I wouldnt drive this thing if they gave it out for free.
k thx.
Yeah, cos EVERYTHING from china is shit. Like Ipods/Macbooks/many other devices.
Exploding laptop batteries ? Isn't that Sony and LG ?
Hey but at least people in China actually try to do something with technology and science, make alternative fuel vehicles, unlike many other countries in this world, do nothing, sit on their buttocks and only know how to laugh at others but in the end, fail to achieve even the smallest thing.
Hey Matt, there is a bit of a difference in the quality of good coming from China dependant on whether it is MADE in China or ASSEMBLED in China (often having parts manufactured in countries such as Japan that give a damn about quality control).
The good news is, while it can only drive 5 kilometers on a one hour charge, the car can only do four kilometers per hour, and thus can drive all day!
I'd like to chalk this up as "a slight improvement over riding your bike," and not much else...
There's probably going to be tons of comments making fun of how ugly the car is, and completely overlook the poignancy of this development. 15 years from now, we're going to look back on this car as the development that best signifies the most obvious moment at which the U.S. had fallen from the #1 position in technology development. Laugh it up people. We should be embarrassed and worried that the Chinese came up with this in such a short period of development and have actually made it affordable.

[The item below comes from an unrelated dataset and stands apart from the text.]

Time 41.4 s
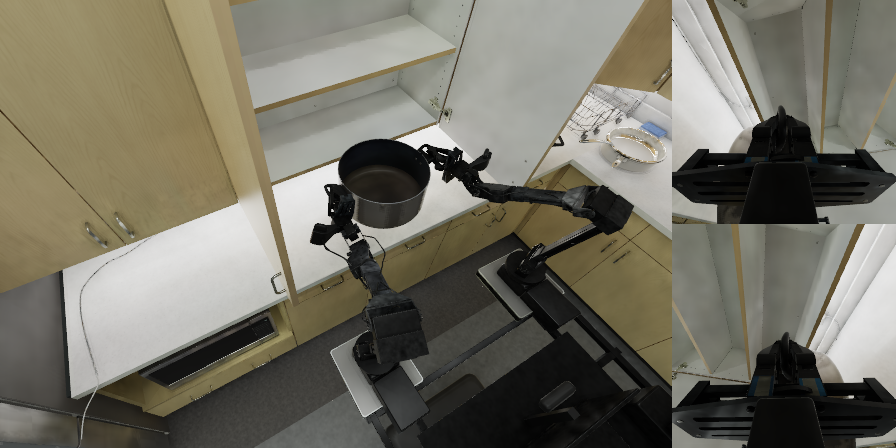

See here's the problem though, practicaity versus afortibility.
For someone who takes like around 30 minutes to get to work, it's barely going to do it, espeically if we're talking about city limits. Should we be embarrsed, not necessarily. It's not like America CAN'T do it, it's more like many of them are looking for pratical reasons, and others are simply looking for a proftiable margin.
And still there are companies looking towards hydrogen as the next source (even though it's looking like it's not going to be practical for the moment).
I see another car maker taking this idea and going a step foward with solar paint, or another method for it to conduct electricty better without necessarily making soalr pannel.
People need to realize that they (as of right now) have a weaker currency so it could easily be cheaper in the US and in Britian but in China it could be pretty hefty (the currency cituation at least looks towards it).
But their attempt is something not to take lightly.
AKBlade13
@AKBlade13
Huh? This isn't a plug-in charger; it charges constantly as long as the sun is shining on it. If it takes you 30 min to get to work, it's probably at most 30 miles away (more likely somewhere in the low 20s). You can park outside and get that amount back while you're working.
I'd be more worried about vandals fucking your shit up.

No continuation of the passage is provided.